The report will focus on the details of the scene that are "preventable and controllable": firstly, pedestrian vehicle mixed traffic and temporary obstacles overlapping, causing blind spots and injuries when turning right/reversing; Secondly, during platform docking and high cargo space operations, drivers skip actions such as "complete stop confirmation" and "turning around to observe" in order to catch up with the pace; Thirdly, during shift handover and outsourcing operations, visitors or new personnel may not be familiar with the channel rules, resulting in 'unexpected crossing'. The author describes the structural problems behind the accident as "crushed by silence": scattered events, sensitive topics, and complex accountability chains have prevented many near miss incidents and minor injuries from being institutionalized for improvement.

In terms of prevention suggestions, the article has proposed a consistent path with multiple safety research channels: firstly, hard constraints on training and qualifications - setting periodic training and scenario based drills for drivers, ground pedestrians, and team leaders respectively; The second is layout and organizational optimization - fixing sidewalks and buffer zones, adding speed limit/yield prompts at the outer edge of channel turns, and setting standard action cards for "entering confirmation dropping fork resetting leaving position" in the loading and unloading area; The third is technological integration - using automatic speed limit for turning, pedestrian warning, blue/red spotlights and other driving assistance at the forklift end, and introducing electronic fences and event recording for dangerous areas in the warehouse. These practices are mutually confirmed with INAIL's technical data on "Forklift Accident Mechanism and Protection Points".

It is worth reiterating that forklift accidents are not just a "driver's problem". According to industry analysis, over half of the injury incidents are related to site organization, path design, work pace, and contracting division, such as temporary occupation of outsourcing channels during peak picking hours, reverse driving caused by emergency replenishment, and intrusion of stacking cargo space into turning radius. The dynamic data review released by INAIL in 2025 also suggests that without stricter process control (including contractor coordination and external work permits), the accident curve is difficult to significantly decline.

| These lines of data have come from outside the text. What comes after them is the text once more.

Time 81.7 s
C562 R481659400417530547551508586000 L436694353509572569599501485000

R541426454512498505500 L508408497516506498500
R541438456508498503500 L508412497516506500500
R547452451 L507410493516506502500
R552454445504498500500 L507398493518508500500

From the perspective of industry implementation, the "three-step method" proposed by the topic is executable: the first step is to use near loss events and minor injury cases for "visual analysis" to transform implicit risks into a map that the team can understand; The second step is to redesign the site and process based on noise reduction (reducing conflict points, reducing blind spots, and stabilizing the pace), followed by setting speed limits and giving way to other on-site regulations; Step three, overlay the driving assistance and pedestrian warning systems according to risk zones, and conduct a closed-loop review with KPI dashboards and event replays. Instead of being swept up by "scattered accidents", it is better to incorporate "hidden injuries" into institutionalized governance and use data and engineering methods to "rivet" risks on site.

Taking August 29, 2025 as the timeline, this report sends a clear signal in occupational safety discussions in Italy: forklift accidents are not "occasional individual negligence," but rather a tripartite mirror of organization, training, and technology. Only by incorporating the "invisible" near misses and minor mistakes into statistics and reviews can death and serious injuries truly move down the curve. For European warehouse and manufacturing companies experiencing labor shortages and multi shift pressures, this is both a safety and operational red line.